Fresh frozen plasma (FFP) to replace clotting factors.
Cryoprecipitate to replenish fibrinogen and factor VIII.
Packed RBCs to maintain oxygen delivery.
Bleeding precautions: Avoid invasive procedures, apply pressure to puncture sites, and use soft toothbrushes.
Pain control and skin integrity: Prevent pressure ulcers and assess frequently for petechiae or ecchymoses.
Anticoagulation and Pharmacologic Management
Heparin may be used in chronic DIC with thrombosis, but it is controversial in acute bleeding.

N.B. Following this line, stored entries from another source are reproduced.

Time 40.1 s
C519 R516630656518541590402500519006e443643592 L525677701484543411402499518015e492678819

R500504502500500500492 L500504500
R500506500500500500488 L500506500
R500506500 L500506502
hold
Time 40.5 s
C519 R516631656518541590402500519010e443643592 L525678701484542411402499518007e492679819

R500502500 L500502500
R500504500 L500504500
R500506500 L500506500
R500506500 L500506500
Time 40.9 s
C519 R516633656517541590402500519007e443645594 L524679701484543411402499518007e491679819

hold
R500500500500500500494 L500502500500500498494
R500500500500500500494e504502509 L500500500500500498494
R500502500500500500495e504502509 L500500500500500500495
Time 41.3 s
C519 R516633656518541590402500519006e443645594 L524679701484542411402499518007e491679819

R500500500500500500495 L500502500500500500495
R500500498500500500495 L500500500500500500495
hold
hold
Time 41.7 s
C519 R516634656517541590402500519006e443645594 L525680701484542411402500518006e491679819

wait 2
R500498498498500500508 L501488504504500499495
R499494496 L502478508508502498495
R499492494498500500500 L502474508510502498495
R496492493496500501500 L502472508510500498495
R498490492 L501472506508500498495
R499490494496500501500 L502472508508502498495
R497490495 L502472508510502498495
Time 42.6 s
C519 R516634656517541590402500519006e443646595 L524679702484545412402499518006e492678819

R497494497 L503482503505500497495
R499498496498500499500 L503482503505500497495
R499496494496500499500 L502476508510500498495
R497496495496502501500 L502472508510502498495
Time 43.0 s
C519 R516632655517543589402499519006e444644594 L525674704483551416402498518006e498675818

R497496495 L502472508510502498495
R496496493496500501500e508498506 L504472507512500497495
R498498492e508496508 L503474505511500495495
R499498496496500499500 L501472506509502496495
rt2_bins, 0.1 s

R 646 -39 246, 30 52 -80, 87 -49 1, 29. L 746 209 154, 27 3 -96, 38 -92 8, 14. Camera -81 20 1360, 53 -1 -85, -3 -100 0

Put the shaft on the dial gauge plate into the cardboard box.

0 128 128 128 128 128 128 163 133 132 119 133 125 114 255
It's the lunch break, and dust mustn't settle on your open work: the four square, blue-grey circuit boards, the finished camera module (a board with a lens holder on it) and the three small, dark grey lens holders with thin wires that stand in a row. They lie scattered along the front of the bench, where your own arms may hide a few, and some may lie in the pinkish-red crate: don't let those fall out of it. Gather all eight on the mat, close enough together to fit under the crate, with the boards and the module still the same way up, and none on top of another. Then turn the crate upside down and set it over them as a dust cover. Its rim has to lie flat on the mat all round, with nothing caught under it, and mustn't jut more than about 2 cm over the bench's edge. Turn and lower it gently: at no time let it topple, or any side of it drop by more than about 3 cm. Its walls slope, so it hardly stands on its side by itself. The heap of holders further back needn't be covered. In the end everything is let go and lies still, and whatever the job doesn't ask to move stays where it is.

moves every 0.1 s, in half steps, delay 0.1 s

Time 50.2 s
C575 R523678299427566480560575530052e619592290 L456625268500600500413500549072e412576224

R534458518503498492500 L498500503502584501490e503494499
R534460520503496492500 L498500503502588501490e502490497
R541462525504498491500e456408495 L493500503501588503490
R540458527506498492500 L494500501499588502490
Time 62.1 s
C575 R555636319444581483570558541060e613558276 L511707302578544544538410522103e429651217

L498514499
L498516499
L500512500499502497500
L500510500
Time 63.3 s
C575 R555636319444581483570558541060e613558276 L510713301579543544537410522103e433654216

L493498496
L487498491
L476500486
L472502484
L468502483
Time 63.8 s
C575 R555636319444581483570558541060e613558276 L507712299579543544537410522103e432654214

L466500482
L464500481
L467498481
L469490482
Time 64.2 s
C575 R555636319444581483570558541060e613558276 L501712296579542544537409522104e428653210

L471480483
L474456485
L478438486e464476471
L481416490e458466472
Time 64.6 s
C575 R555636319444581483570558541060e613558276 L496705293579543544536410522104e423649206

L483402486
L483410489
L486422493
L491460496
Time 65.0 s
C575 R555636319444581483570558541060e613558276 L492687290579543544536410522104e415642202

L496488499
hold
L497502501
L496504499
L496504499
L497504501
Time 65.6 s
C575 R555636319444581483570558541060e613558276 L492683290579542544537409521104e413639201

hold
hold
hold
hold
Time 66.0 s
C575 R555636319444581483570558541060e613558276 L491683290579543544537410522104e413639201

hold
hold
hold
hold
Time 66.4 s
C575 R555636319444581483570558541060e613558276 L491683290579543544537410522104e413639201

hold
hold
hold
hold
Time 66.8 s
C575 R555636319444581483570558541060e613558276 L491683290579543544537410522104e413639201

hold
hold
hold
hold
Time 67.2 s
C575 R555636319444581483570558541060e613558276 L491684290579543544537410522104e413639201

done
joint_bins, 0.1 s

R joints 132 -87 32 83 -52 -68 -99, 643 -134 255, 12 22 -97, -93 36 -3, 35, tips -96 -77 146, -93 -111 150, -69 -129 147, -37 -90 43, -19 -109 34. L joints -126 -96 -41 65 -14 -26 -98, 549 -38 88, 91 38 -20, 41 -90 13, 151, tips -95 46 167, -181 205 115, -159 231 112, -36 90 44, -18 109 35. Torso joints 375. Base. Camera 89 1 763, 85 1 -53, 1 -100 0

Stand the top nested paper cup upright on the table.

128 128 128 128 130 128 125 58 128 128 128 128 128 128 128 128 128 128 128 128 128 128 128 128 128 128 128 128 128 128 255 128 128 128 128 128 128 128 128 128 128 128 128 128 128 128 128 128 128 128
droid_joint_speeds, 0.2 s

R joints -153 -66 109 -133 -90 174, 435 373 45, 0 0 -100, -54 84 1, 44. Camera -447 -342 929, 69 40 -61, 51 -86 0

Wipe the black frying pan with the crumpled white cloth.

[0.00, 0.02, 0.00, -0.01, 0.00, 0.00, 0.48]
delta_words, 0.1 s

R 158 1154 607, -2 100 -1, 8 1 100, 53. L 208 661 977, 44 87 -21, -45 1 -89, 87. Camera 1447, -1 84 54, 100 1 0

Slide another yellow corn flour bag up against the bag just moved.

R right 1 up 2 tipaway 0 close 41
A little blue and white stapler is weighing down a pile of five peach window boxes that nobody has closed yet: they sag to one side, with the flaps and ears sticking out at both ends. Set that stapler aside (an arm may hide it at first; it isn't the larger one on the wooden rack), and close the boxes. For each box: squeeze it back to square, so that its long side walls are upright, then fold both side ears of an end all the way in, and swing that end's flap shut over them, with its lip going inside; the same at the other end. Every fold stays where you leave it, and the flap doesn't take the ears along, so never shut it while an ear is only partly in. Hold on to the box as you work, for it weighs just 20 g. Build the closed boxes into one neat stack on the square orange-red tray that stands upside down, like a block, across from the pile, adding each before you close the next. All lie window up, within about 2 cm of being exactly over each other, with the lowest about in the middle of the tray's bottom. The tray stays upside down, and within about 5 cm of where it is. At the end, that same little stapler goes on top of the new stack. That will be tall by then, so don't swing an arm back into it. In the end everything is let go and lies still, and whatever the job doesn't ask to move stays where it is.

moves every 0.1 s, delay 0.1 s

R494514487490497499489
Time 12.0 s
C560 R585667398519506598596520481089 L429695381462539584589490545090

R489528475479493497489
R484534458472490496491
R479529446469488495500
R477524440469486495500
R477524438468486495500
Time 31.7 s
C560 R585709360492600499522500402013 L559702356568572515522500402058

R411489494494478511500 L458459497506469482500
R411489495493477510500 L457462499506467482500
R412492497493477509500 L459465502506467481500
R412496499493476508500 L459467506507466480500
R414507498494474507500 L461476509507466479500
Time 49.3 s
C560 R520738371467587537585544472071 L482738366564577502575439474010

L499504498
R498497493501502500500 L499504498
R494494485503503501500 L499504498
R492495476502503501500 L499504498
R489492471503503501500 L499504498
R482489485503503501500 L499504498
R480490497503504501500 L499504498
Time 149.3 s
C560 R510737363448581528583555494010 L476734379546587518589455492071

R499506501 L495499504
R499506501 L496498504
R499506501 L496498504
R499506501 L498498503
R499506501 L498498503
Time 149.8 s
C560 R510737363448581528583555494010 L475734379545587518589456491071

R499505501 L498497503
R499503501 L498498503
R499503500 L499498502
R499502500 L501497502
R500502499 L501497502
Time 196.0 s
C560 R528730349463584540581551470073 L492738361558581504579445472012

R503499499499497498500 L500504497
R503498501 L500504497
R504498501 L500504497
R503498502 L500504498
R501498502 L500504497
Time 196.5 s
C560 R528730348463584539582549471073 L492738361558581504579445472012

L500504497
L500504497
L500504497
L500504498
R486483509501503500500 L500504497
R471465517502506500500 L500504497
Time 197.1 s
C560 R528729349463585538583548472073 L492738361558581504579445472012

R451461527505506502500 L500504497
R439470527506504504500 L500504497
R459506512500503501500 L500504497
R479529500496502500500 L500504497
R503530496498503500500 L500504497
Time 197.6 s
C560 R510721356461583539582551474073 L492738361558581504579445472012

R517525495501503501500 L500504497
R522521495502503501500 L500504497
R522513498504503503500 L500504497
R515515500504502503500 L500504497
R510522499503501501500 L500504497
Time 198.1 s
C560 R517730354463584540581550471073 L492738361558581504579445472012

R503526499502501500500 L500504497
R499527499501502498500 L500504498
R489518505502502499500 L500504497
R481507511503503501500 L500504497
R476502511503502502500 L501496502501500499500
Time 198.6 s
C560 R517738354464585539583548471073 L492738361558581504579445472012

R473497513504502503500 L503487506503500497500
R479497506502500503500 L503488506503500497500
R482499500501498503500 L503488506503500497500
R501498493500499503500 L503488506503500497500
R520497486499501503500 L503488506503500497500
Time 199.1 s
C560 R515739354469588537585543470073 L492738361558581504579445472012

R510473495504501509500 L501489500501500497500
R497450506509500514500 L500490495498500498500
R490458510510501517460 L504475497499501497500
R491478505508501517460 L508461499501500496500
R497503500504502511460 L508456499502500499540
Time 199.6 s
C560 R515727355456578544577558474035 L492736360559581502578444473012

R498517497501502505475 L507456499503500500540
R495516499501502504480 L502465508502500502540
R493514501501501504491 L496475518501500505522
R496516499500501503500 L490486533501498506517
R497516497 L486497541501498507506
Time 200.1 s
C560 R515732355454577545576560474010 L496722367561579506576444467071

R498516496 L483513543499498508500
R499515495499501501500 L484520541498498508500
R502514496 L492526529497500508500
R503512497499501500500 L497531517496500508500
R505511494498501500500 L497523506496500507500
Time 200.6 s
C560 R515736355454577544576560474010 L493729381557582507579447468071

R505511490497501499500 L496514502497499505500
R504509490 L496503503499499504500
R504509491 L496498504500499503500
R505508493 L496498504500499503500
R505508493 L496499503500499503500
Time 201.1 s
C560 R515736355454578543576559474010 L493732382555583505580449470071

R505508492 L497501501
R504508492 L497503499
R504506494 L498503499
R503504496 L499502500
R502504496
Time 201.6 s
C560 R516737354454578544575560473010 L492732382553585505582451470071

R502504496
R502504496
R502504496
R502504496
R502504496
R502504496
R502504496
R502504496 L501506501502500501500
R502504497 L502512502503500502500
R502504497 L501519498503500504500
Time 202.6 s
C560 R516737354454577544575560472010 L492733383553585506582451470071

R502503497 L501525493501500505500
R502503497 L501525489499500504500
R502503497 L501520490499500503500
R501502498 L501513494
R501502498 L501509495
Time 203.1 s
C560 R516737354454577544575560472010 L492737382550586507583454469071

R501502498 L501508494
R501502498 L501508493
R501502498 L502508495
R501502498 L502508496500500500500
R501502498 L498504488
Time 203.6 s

Vitamin K is given to enhance clotting factor production.
Antifibrinolytics (tranexamic acid, aminocaproic acid) may be used in specific cases.
Nursing Interventions and Monitoring
Oxygenation and ventilation: Monitor pulse oximetry, administer oxygen, and use incentive spirometry.
Circulation and perfusion: Monitor vital signs, capillary refill, and urine output.